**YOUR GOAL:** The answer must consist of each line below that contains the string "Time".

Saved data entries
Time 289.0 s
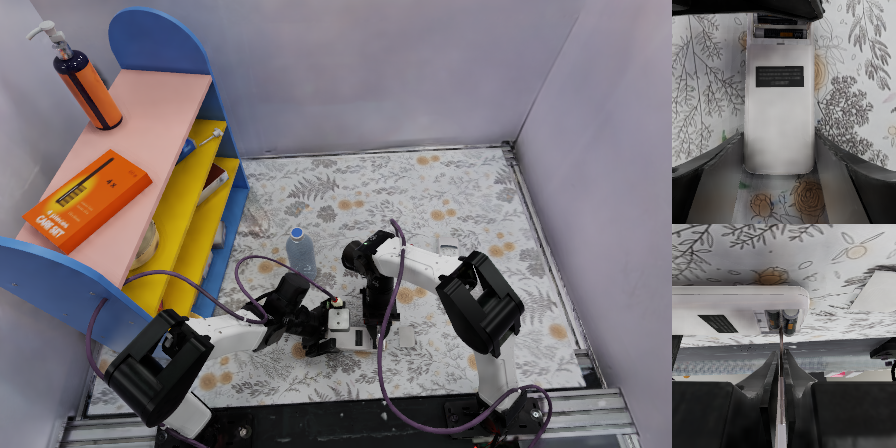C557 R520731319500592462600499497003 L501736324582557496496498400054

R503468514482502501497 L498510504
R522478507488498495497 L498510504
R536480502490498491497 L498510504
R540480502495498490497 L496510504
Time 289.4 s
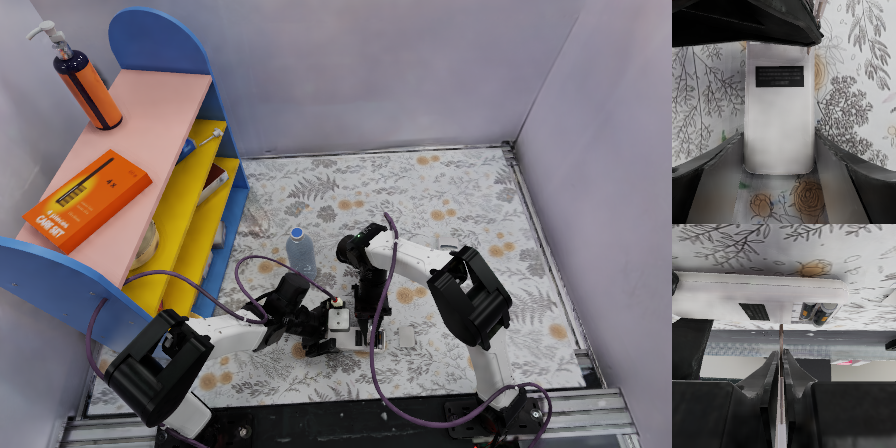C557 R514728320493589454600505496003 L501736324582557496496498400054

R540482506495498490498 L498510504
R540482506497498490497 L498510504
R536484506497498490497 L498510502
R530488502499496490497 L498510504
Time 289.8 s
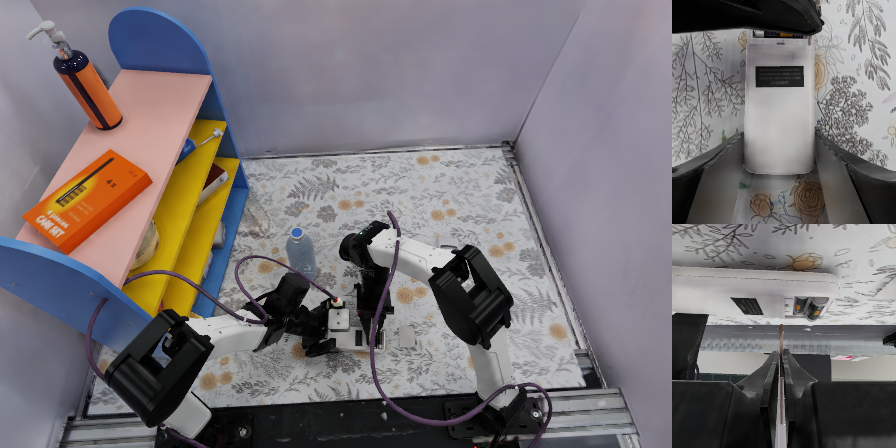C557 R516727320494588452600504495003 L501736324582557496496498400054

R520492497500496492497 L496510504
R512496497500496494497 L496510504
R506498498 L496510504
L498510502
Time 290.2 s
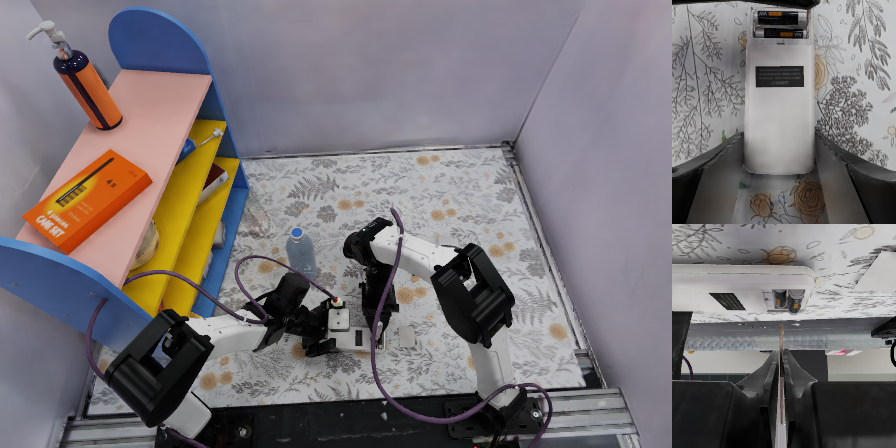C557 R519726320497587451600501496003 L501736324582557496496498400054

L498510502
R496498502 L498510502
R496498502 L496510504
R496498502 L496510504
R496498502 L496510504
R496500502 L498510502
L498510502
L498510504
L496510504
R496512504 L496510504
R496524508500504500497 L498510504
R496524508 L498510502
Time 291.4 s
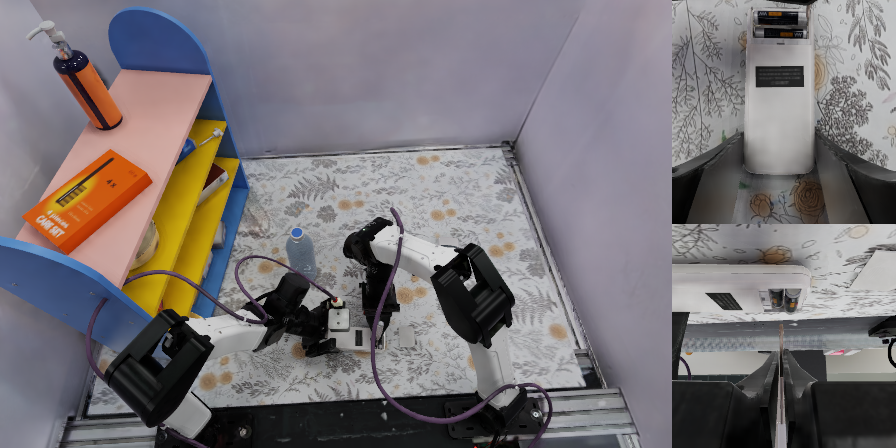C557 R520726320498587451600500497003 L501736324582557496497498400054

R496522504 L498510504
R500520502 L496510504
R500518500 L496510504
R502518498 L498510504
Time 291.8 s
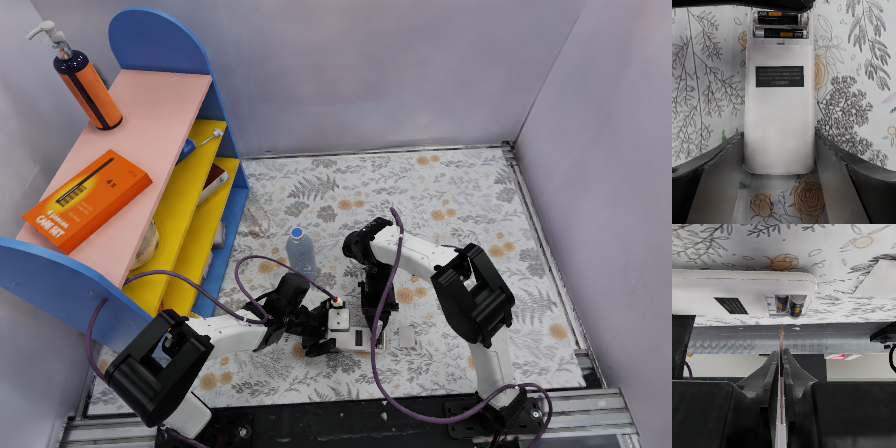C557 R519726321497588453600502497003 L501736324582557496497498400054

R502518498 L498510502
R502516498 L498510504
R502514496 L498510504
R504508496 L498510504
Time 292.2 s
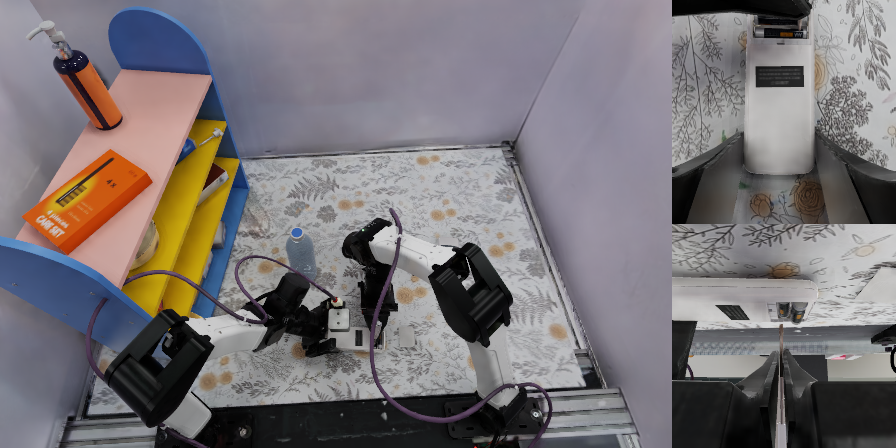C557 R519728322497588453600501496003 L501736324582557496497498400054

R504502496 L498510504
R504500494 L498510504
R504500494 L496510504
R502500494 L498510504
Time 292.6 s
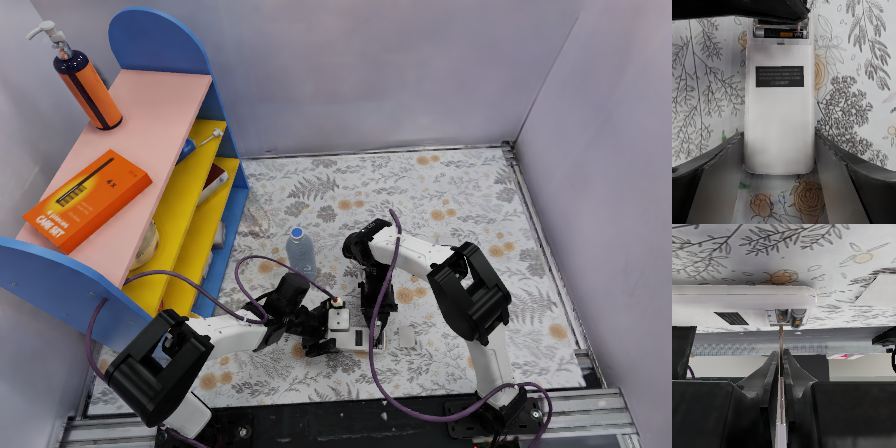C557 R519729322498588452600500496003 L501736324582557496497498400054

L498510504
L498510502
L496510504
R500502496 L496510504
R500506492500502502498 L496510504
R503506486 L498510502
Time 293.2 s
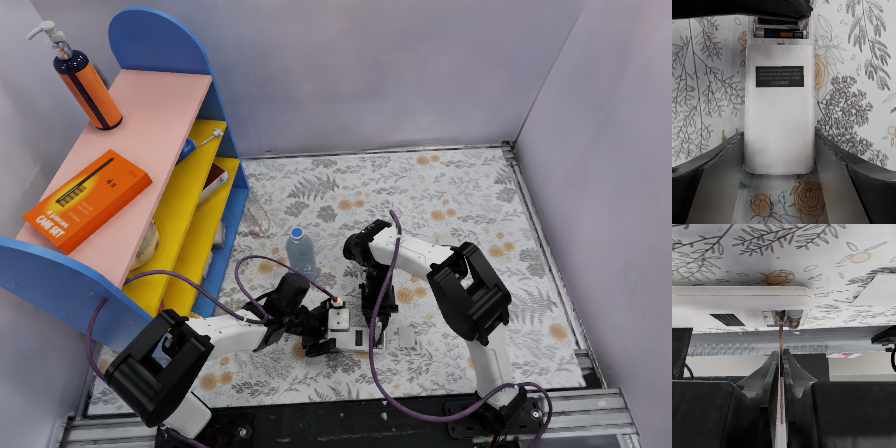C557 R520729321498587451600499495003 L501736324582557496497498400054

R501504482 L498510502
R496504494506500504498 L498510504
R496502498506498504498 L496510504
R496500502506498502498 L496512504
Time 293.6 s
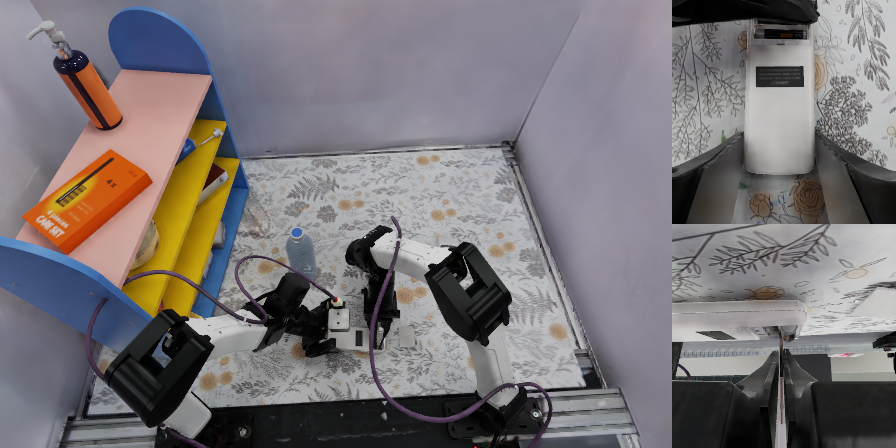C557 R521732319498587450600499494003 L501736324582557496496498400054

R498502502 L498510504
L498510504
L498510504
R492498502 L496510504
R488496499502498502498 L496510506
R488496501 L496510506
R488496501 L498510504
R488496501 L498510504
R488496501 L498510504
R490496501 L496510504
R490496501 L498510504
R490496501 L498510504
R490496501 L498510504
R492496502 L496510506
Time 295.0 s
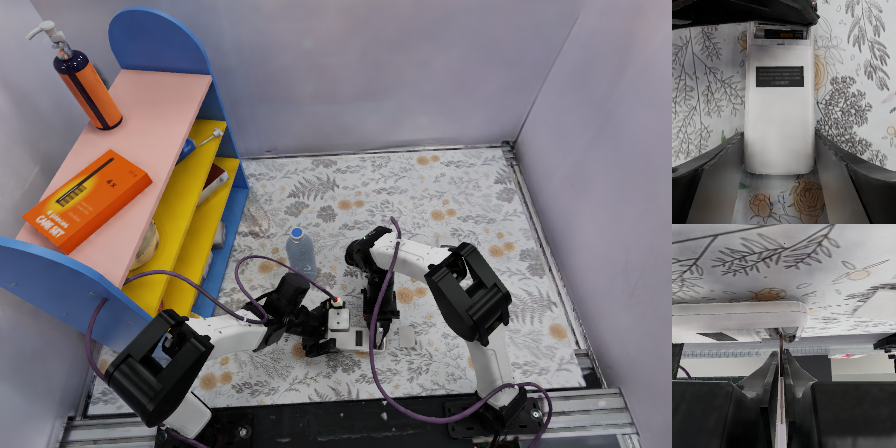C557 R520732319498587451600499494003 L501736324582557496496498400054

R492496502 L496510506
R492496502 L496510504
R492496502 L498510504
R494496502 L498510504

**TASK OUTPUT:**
Time 289.0 s
Time 289.4 s
Time 289.8 s
Time 290.2 s
Time 291.4 s
Time 291.8 s
Time 292.2 s
Time 292.6 s
Time 293.2 s
Time 293.6 s
Time 295.0 s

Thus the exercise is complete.